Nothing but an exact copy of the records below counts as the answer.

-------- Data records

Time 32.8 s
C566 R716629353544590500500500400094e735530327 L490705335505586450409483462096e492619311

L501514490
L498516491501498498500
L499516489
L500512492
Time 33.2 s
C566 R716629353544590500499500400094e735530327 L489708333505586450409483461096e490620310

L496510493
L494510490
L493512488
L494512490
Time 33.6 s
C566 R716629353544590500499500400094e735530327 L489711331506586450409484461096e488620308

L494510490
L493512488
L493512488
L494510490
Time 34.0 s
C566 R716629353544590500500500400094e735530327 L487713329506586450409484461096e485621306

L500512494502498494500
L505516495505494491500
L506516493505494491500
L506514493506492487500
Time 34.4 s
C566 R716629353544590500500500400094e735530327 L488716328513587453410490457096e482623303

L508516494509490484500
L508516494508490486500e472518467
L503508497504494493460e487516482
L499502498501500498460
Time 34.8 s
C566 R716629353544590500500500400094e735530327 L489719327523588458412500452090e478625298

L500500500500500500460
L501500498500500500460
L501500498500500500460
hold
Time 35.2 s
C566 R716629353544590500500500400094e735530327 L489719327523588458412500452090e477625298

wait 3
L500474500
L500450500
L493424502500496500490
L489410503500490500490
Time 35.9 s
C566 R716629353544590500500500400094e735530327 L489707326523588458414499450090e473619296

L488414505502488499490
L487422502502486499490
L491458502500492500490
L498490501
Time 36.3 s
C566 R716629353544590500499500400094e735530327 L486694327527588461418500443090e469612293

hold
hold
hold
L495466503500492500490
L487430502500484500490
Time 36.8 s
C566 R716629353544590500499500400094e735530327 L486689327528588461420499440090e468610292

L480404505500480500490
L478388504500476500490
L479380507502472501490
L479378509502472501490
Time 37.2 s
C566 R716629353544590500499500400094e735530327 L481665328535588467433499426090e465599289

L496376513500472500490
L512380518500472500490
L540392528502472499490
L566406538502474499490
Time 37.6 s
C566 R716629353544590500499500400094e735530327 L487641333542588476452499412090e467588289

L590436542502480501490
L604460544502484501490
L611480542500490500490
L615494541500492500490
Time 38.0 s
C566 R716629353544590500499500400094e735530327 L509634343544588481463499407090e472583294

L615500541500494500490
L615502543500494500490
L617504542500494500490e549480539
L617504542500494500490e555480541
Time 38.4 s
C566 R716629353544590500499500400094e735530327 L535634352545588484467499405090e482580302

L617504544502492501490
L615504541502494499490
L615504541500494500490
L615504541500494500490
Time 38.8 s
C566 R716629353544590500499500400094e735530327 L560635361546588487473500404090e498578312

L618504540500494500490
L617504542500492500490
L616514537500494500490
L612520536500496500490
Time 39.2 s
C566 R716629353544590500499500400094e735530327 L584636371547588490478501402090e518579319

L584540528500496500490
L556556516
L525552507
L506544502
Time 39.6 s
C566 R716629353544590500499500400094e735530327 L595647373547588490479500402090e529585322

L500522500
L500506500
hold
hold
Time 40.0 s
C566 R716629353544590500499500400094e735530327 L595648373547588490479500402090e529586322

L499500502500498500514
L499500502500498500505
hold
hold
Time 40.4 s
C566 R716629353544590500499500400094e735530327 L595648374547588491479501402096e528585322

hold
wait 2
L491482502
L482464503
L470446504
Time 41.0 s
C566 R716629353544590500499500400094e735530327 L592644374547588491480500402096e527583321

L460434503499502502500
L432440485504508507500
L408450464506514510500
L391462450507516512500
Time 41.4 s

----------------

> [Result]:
Time 32.8 s
C566 R716629353544590500500500400094e735530327 L490705335505586450409483462096e492619311

L501514490
L498516491501498498500
L499516489
L500512492
Time 33.2 s
C566 R716629353544590500499500400094e735530327 L489708333505586450409483461096e490620310

L496510493
L494510490
L493512488
L494512490
Time 33.6 s
C566 R716629353544590500499500400094e735530327 L489711331506586450409484461096e488620308

L494510490
L493512488
L493512488
L494510490
Time 34.0 s
C566 R716629353544590500500500400094e735530327 L487713329506586450409484461096e485621306

L500512494502498494500
L505516495505494491500
L506516493505494491500
L506514493506492487500
Time 34.4 s
C566 R716629353544590500500500400094e735530327 L488716328513587453410490457096e482623303

L508516494509490484500
L508516494508490486500e472518467
L503508497504494493460e487516482
L499502498501500498460
Time 34.8 s
C566 R716629353544590500500500400094e735530327 L489719327523588458412500452090e478625298

L500500500500500500460
L501500498500500500460
L501500498500500500460
hold
Time 35.2 s
C566 R716629353544590500500500400094e735530327 L489719327523588458412500452090e477625298

wait 3
L500474500
L500450500
L493424502500496500490
L489410503500490500490
Time 35.9 s
C566 R716629353544590500500500400094e735530327 L489707326523588458414499450090e473619296

L488414505502488499490
L487422502502486499490
L491458502500492500490
L498490501
Time 36.3 s
C566 R716629353544590500499500400094e735530327 L486694327527588461418500443090e469612293

hold
hold
hold
L495466503500492500490
L487430502500484500490
Time 36.8 s
C566 R716629353544590500499500400094e735530327 L486689327528588461420499440090e468610292

L480404505500480500490
L478388504500476500490
L479380507502472501490
L479378509502472501490
Time 37.2 s
C566 R716629353544590500499500400094e735530327 L481665328535588467433499426090e465599289

L496376513500472500490
L512380518500472500490
L540392528502472499490
L566406538502474499490
Time 37.6 s
C566 R716629353544590500499500400094e735530327 L487641333542588476452499412090e467588289

L590436542502480501490
L604460544502484501490
L611480542500490500490
L615494541500492500490
Time 38.0 s
C566 R716629353544590500499500400094e735530327 L509634343544588481463499407090e472583294

L615500541500494500490
L615502543500494500490
L617504542500494500490e549480539
L617504542500494500490e555480541
Time 38.4 s
C566 R716629353544590500499500400094e735530327 L535634352545588484467499405090e482580302

L617504544502492501490
L615504541502494499490
L615504541500494500490
L615504541500494500490
Time 38.8 s
C566 R716629353544590500499500400094e735530327 L560635361546588487473500404090e498578312

L618504540500494500490
L617504542500492500490
L616514537500494500490
L612520536500496500490
Time 39.2 s
C566 R716629353544590500499500400094e735530327 L584636371547588490478501402090e518579319

L584540528500496500490
L556556516
L525552507
L506544502
Time 39.6 s
C566 R716629353544590500499500400094e735530327 L595647373547588490479500402090e529585322

L500522500
L500506500
hold
hold
Time 40.0 s
C566 R716629353544590500499500400094e735530327 L595648373547588490479500402090e529586322

L499500502500498500514
L499500502500498500505
hold
hold
Time 40.4 s
C566 R716629353544590500499500400094e735530327 L595648374547588491479501402096e528585322

hold
wait 2
L491482502
L482464503
L470446504
Time 41.0 s
C566 R716629353544590500499500400094e735530327 L592644374547588491480500402096e527583321

L460434503499502502500
L432440485504508507500
L408450464506514510500
L391462450507516512500
Time 41.4 s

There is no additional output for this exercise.